An Australian giant in the crosshairs: what the ALS Global ransomware claim means for you

22.06.26 09:59 - By Shaun Barnett

On 19 June 2026, a ransomware group calling itself Aurora added ALS Global to its dark web leak site, claiming it had stolen data from the company and threatening to publish it. If you've never heard of ALS, you've almost certainly been touched by its work — and that's exactly why this one is worth paying attention to.


Who is ALS, and why does it matter here?

ALS Limited is an ASX-listed Australian company headquartered in Brisbane, founded back in 1863. It's one of the largest testing, inspection and certification businesses in the world, running laboratories across more than 65 countries — testing everything from drinking water and food to soil, pharmaceuticals and minerals.


You won't have an account with ALS the way you have one with your bank. But organisations that do hold your data — water utilities, food producers, government environmental programs, mining and resources companies — rely on ALS as a behind-the-scenes supplier. That's the part most people miss about modern data breaches: the company that gets hit is often not the one you handed your information to directly.


What's actually been claimed

Let's be precise, because precision matters. At this stage, this is a claim by a threat actor, not a confirmed breach:

  • Aurora has listed ALS on its leak site and says it exfiltrated corporate and personal data.
  • Reporting on the listing references employee information, internal business documents, and proprietary research data, with some accounts mentioning employee credentials and identity documents.
  • As far as we can see, no sample data has been published, and ALS has not publicly confirmed an incident.

Ransomware groups post listings like this to apply pressure and force a company to the negotiating table. Sometimes the claim is exactly as described. Sometimes it's exaggerated, recycled from an older breach, or simply false. The honest answer today is: we don't yet know the full scope. We'll update this post as verified information emerges.


Why "I'm not an ALS customer" isn't the right question

The more useful question is: could an organisation I deal with be one of ALS's clients? For a business this large and this embedded in essential services, the answer for a lot of Australians is "quite possibly."


This is the supply-chain reality of breaches in 2026. Your data can be exposed through a company you've never directly interacted with, because the organisations you trust pass data down a chain of suppliers to get their work done. You can't control that chain. What you can control is how exposed you are when a link in it breaks.


What to actually do

You don't need to panic, and you don't need to do anything dramatic. A few sensible, durable habits cover you regardless of how the ALS situation plays out:

  1. Treat unexpected "ALS" or testing-related emails with suspicion. A high-profile listing like this often draws opportunistic phishing that name-drops the breach. Don't click links in unsolicited messages — go to the source directly.
  2. Turn on multi-factor authentication anywhere you haven't already, especially email and banking. If credentials are floating around, MFA is what stops them being useful.
  3. Use unique passwords. A password manager makes this painless. The damage from any single breach stays contained to one account.
  4. Watch for the unusual. Logins you don't recognise, password-reset emails you didn't request, statements that don't look right.

How we see it

Breaches like this are a reminder that your personal information lives in far more places than you'll ever have a login for. That's not a reason for fear — it's a reason to build a few good habits once and let them protect you everywhere.

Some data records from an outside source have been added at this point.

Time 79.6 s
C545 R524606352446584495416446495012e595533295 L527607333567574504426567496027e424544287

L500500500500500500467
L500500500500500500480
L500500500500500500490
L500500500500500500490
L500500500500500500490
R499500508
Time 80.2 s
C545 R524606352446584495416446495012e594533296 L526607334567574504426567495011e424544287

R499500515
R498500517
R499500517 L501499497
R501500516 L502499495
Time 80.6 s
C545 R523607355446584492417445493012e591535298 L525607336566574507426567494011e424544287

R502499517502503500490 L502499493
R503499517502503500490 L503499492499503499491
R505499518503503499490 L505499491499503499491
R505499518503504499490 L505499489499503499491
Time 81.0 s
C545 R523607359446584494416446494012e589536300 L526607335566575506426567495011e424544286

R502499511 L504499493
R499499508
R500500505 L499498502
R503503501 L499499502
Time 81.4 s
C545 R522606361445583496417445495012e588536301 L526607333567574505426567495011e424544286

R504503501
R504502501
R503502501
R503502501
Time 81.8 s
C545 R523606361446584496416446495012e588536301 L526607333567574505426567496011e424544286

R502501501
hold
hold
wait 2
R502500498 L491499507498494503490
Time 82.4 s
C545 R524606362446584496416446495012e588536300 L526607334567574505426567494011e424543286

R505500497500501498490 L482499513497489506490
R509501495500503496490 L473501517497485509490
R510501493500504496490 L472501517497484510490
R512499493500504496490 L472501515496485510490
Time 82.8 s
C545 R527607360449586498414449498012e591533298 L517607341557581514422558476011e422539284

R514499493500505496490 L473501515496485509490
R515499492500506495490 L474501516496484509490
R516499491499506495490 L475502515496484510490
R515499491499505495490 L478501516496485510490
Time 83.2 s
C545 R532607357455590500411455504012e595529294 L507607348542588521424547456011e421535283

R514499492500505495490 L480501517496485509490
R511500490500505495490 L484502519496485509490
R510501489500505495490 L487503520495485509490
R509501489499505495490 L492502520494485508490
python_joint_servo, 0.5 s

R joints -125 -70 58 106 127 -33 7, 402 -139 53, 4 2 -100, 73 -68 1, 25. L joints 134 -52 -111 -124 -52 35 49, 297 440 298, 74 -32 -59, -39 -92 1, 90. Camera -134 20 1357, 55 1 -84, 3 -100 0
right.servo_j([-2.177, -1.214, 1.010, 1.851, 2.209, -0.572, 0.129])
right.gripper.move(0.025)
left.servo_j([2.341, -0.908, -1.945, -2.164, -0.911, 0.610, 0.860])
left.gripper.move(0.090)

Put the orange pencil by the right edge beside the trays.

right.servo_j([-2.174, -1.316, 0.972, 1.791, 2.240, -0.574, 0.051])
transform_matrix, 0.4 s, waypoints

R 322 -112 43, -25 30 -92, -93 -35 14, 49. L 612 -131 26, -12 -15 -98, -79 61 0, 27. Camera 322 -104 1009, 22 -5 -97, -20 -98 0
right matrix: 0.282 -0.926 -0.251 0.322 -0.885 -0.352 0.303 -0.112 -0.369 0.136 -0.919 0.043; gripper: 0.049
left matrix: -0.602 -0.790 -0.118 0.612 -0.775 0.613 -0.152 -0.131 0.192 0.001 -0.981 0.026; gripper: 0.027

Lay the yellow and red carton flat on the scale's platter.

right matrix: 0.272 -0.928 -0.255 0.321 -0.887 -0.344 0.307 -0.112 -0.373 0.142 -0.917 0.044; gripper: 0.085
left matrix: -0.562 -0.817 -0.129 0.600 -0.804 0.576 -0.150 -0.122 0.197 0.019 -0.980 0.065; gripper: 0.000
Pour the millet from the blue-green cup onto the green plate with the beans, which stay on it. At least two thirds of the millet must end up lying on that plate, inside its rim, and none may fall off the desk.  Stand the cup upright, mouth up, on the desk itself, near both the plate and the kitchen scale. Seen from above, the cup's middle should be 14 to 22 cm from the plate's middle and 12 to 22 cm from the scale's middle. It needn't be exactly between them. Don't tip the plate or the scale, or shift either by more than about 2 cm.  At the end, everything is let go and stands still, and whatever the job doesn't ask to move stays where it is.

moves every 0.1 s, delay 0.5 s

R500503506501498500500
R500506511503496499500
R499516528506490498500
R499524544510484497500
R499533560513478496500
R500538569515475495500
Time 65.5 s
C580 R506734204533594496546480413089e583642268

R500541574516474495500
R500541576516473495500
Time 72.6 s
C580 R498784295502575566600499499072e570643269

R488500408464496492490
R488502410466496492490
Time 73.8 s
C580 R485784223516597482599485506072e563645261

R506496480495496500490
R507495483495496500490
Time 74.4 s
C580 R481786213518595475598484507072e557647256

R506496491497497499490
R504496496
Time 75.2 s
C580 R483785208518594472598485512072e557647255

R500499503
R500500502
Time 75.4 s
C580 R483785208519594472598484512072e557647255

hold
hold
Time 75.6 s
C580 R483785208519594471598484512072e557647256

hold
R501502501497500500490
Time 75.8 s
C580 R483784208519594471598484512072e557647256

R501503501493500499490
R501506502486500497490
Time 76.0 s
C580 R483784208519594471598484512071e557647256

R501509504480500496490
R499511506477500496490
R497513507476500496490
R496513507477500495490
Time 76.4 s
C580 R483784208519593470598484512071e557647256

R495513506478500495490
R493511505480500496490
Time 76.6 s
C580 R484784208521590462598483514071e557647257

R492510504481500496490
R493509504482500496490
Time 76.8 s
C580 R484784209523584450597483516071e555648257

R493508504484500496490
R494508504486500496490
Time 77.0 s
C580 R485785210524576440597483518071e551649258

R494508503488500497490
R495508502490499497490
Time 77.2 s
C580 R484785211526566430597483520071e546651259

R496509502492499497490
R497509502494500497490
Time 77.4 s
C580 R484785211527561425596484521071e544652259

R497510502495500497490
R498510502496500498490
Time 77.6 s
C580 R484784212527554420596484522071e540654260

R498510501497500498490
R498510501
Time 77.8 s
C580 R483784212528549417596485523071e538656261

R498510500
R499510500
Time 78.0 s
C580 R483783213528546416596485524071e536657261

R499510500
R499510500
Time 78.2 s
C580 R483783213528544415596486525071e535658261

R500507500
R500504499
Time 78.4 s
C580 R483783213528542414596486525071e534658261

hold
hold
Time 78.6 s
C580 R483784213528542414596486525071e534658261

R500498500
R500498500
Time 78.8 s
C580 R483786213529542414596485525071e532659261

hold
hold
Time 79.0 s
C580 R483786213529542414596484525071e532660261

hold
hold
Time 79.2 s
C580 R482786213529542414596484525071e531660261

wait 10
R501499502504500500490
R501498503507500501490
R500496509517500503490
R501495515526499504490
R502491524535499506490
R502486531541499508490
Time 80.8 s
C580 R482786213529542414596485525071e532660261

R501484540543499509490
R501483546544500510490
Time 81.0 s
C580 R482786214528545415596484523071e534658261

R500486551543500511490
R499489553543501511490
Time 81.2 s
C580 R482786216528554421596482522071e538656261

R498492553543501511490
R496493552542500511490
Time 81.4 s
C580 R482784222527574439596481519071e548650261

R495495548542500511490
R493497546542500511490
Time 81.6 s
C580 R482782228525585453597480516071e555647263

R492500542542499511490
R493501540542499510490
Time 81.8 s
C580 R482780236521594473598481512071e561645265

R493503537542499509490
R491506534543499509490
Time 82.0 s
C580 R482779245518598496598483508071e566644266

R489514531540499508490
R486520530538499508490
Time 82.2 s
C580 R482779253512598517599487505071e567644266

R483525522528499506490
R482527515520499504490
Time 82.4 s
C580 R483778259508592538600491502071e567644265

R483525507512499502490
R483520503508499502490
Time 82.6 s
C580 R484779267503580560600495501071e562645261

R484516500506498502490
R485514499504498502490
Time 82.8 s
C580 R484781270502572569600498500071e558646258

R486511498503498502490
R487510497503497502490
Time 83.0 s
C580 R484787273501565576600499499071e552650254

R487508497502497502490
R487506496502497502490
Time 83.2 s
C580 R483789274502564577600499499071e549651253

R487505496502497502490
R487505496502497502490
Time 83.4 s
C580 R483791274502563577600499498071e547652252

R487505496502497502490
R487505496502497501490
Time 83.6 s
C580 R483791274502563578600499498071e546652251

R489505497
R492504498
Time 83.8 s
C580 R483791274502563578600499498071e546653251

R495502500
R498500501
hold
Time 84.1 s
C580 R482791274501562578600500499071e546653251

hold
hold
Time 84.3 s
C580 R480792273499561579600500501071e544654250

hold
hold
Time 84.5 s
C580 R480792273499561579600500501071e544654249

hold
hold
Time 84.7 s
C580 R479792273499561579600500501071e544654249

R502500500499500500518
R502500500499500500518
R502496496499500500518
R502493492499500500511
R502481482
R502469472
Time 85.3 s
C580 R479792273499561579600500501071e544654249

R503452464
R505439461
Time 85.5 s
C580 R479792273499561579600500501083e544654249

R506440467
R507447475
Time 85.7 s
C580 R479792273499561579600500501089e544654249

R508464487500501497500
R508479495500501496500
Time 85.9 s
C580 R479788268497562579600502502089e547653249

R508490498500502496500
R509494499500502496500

At SelfCybr, that's the whole point: helping individuals and families in Australia understand their exposure in plain language, monitor for it, and know what to do when something surfaces. No jargon, no scare tactics — just the practical steps that actually move the needle.


This post reflects information available as of 22 June 2026 and concerns an unverified threat-actor claim. We'll update it as the situation develops.